Now, we specify that we would like to optimize for electricity use of the entire facility. We then bundle all of this information together.

objectives = ["Electricity:Facility"]

problem = EPProblem(parameters, objectives)

Sampling

We need to generate samples on which to train a surrogate model. The sampler uses Latin Hypercube Sampling to distribute the samples in the design space defined by the Parameters. We can check how well distributed they are using describe().

inputs = sampling.dist_sampler(sampling.lhs, problem, 5)
inputs.describe()  # properties of the sample set
RangeParameter [0.01, 0.99] Lights Watts/Area
count 5.000000 5.000000
mean 0.526836 10.015865
std 0.346252 1.455874
min 0.168450 8.067549
25% 0.225623 9.405653
50% 0.486488 9.821539
75% 0.793737 10.900807
max 0.959882 11.883777

Building model

Next we load an EnergyPlus model. The example is a small office, or we could pass in the IDF filename.

building = ef.get_building()

Evaluator

We now define and run the Evaluator, which will run the EnergyPlus instances with the different inputs generated in the previous cell.

evaluator = EvaluatorEP(problem, building)
train = evaluator.df_apply(inputs, keep_input=True)
train.head()  # first 5 lines
HBox(children=(FloatProgress(value=0.0, description='Executing', max=5.0, style=ProgressStyle(description_widt…
RangeParameter [0.01, 0.99] Lights Watts/Area Electricity:Facility
0 0.793737 9.405653 1.928249e+09
1 0.168450 9.821539 1.734335e+09
2 0.486488 11.883777 1.954911e+09
3 0.959882 8.067549 1.910631e+09
4 0.225623 10.900807 1.820579e+09

We can save results at this point:

train.to_pickle("samples.p")

And load them again later:

train = pd.read_pickle("samples.p")

Exploring the training data

Let’s look at the correlation amongst the inputs and the output using a built-in Seaborn plot:

g = sns.pairplot(train)
../../_images/InteractiveSurrogate_17_0.png

Here’s a plot of the design space defined by the samples.

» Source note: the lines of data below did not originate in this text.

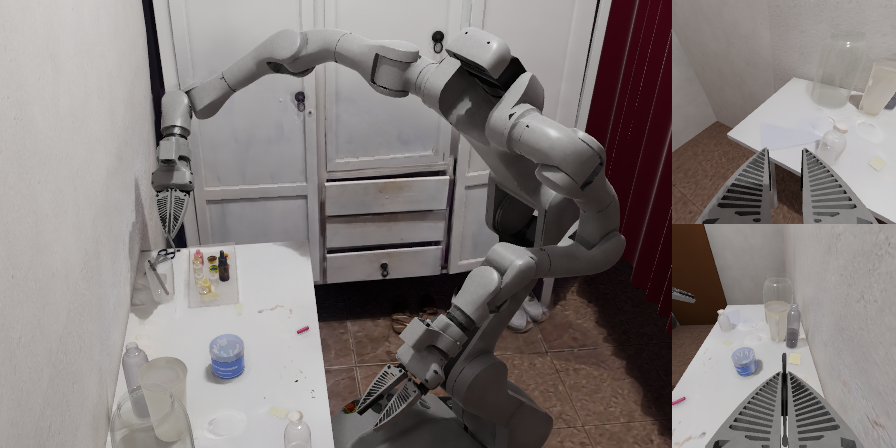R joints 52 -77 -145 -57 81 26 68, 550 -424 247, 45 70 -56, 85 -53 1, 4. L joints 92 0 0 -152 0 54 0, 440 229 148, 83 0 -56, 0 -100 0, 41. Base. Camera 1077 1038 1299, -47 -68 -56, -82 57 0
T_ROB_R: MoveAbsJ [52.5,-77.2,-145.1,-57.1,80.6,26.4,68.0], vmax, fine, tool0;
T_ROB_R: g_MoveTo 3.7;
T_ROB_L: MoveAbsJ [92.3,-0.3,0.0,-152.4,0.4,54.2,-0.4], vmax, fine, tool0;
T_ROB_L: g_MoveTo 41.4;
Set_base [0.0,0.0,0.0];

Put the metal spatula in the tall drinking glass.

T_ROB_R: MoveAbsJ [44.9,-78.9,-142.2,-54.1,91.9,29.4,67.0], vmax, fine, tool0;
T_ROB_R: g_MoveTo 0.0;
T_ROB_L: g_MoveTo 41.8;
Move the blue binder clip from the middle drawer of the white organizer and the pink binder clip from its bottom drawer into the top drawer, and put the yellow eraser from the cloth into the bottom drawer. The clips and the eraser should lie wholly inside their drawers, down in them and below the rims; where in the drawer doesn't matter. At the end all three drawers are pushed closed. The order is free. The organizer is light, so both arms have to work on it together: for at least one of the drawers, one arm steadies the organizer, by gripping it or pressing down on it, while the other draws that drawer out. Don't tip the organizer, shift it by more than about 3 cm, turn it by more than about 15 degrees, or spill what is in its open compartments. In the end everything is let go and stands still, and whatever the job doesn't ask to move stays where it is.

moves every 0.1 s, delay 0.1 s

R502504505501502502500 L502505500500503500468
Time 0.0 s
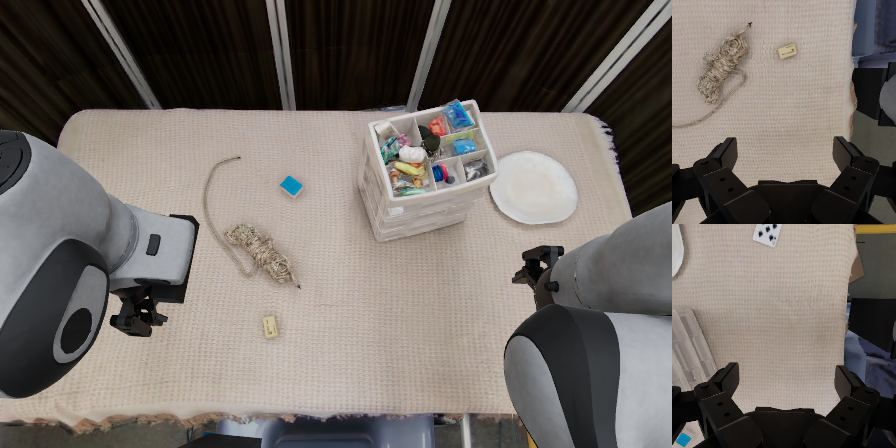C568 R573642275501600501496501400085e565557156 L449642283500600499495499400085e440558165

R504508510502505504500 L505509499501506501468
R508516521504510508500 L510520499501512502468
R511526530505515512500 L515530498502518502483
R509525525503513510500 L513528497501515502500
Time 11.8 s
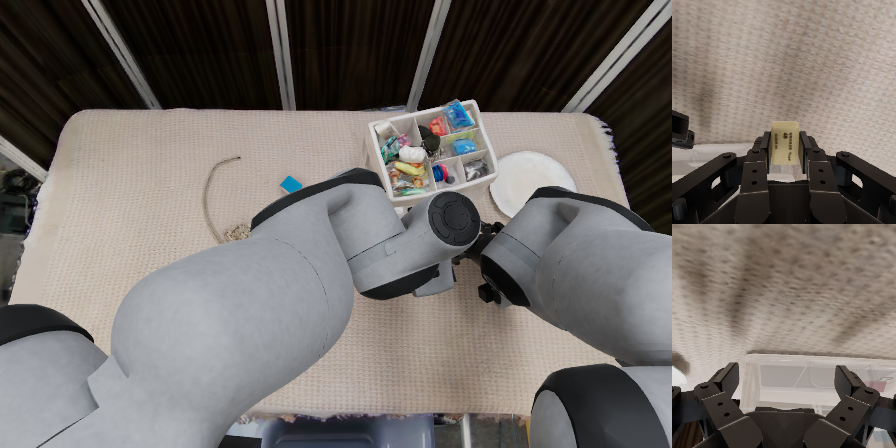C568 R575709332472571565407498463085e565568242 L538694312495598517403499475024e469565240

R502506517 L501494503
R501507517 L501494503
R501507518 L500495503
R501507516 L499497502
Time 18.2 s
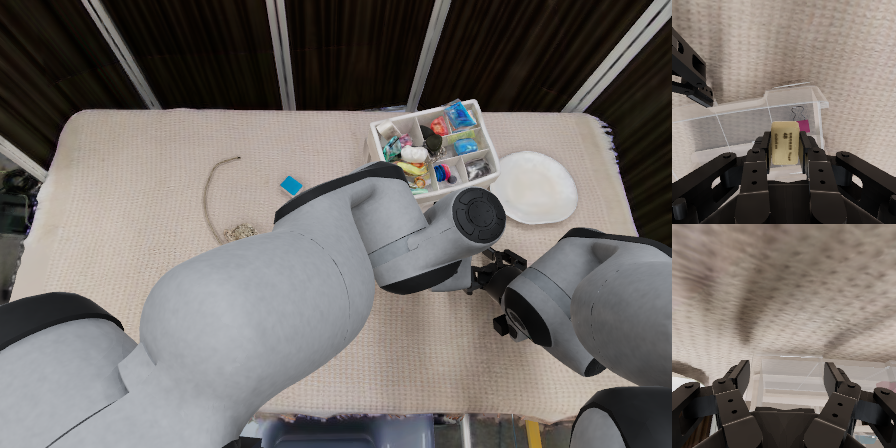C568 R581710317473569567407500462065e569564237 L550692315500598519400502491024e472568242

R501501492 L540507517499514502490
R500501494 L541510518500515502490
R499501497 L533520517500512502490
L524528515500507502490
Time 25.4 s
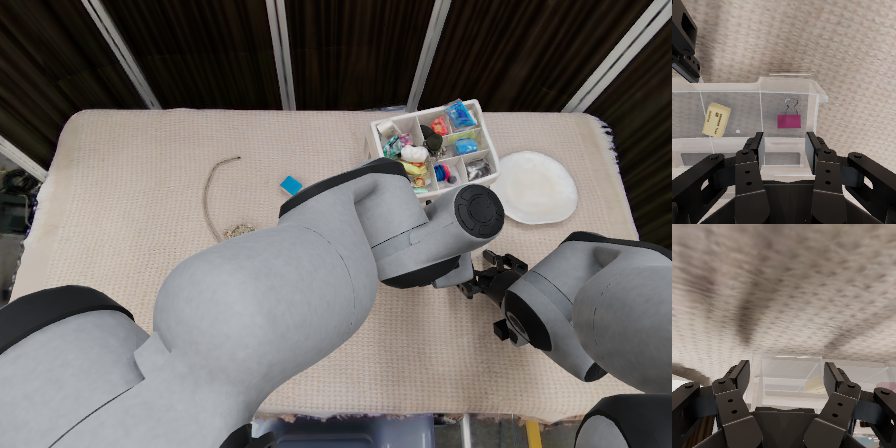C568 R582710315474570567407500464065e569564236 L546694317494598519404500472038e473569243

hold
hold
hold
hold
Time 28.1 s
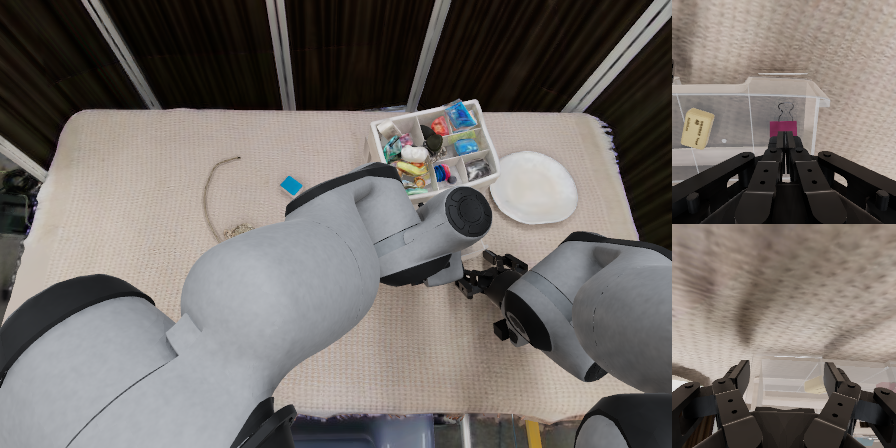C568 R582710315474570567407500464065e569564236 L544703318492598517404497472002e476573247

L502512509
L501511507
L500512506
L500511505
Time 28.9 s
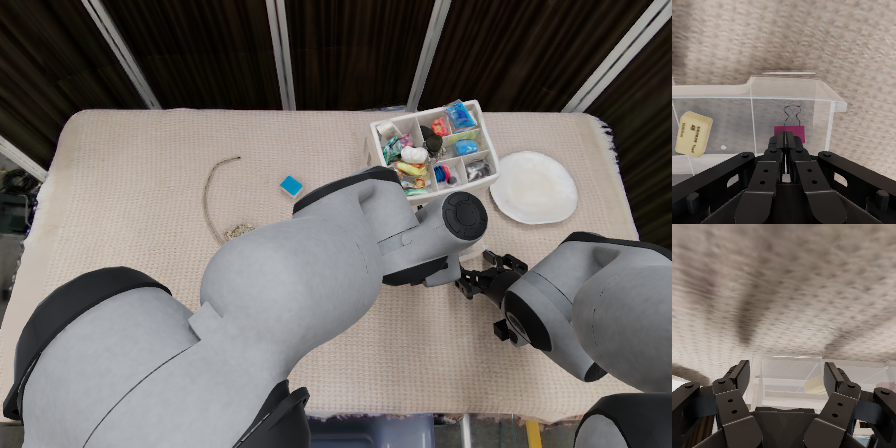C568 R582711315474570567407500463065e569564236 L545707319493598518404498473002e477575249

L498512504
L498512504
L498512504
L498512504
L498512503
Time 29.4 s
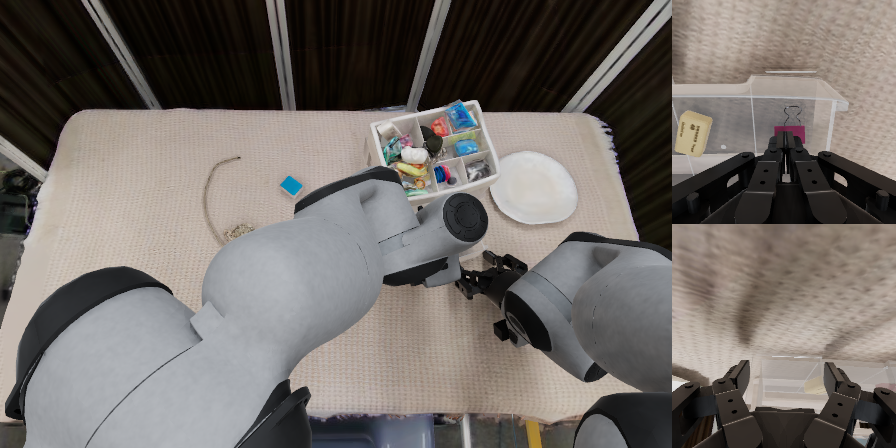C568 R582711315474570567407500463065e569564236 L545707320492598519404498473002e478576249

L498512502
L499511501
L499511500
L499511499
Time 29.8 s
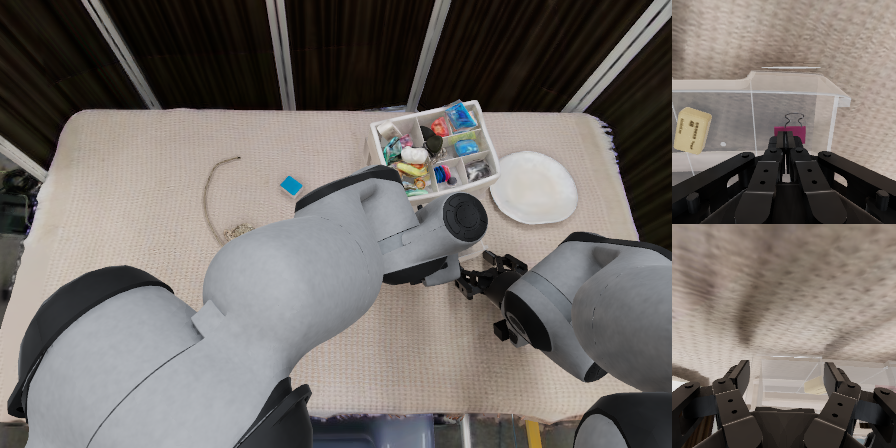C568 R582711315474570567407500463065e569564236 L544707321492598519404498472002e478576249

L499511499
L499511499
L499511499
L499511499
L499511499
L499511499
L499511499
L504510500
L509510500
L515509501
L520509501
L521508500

x, y, obj = problem.names()
train.plot.hexbin(x=x, y=y, C=obj, cmap="plasma", sharex=False, gridsize=50)
/usr/local/lib/python3.7/dist-packages/pandas/plotting/_matplotlib/tools.py:307: MatplotlibDeprecationWarning:
The rowNum attribute was deprecated in Matplotlib 3.2 and will be removed two minor releases later. Use ax.get_subplotspec().rowspan.start instead.
  layout[ax.rowNum, ax.colNum] = ax.get_visible()
/usr/local/lib/python3.7/dist-packages/pandas/plotting/_matplotlib/tools.py:307: MatplotlibDeprecationWarning:
The colNum attribute was deprecated in Matplotlib 3.2 and will be removed two minor releases later. Use ax.get_subplotspec().colspan.start instead.
  layout[ax.rowNum, ax.colNum] = ax.get_visible()
/usr/local/lib/python3.7/dist-packages/pandas/plotting/_matplotlib/tools.py:313: MatplotlibDeprecationWarning:
The rowNum attribute was deprecated in Matplotlib 3.2 and will be removed two minor releases later. Use ax.get_subplotspec().rowspan.start instead.
  if not layout[ax.rowNum + 1, ax.colNum]:
/usr/local/lib/python3.7/dist-packages/pandas/plotting/_matplotlib/tools.py:313: MatplotlibDeprecationWarning:
The colNum attribute was deprecated in Matplotlib 3.2 and will be removed two minor releases later. Use ax.get_subplotspec().colspan.start instead.
  if not layout[ax.rowNum + 1, ax.colNum]:
<matplotlib.axes._subplots.AxesSubplot at 0x7f09fc0e1d90>
../../_images/InteractiveSurrogate_19_2.png

Fitting a surrogate model

Now we can train the model using a ScikitLearn pipeline:

model = pipeline.make_pipeline(StandardScaler(), linear_model.Ridge())
model.fit(train[[x, y]].values, train[obj].values)
Pipeline(steps=[('standardscaler', StandardScaler()), ('ridge', Ridge())])

Running the surrogate model

We can query the model at a specific point in the design space:

model.predict([[0.5, 10]])
array([1.86298733e+09])

Or for a dataframe made from a dictionary of points:

points = pd.DataFrame(data={"SHGC": [0, 1], "LPD": [8, 12]})
model.predict(points)
array([1.68282942e+09, 2.04314525e+09])

Next we define a function for querying the surrogate model across the domain at a given density, and plot the result.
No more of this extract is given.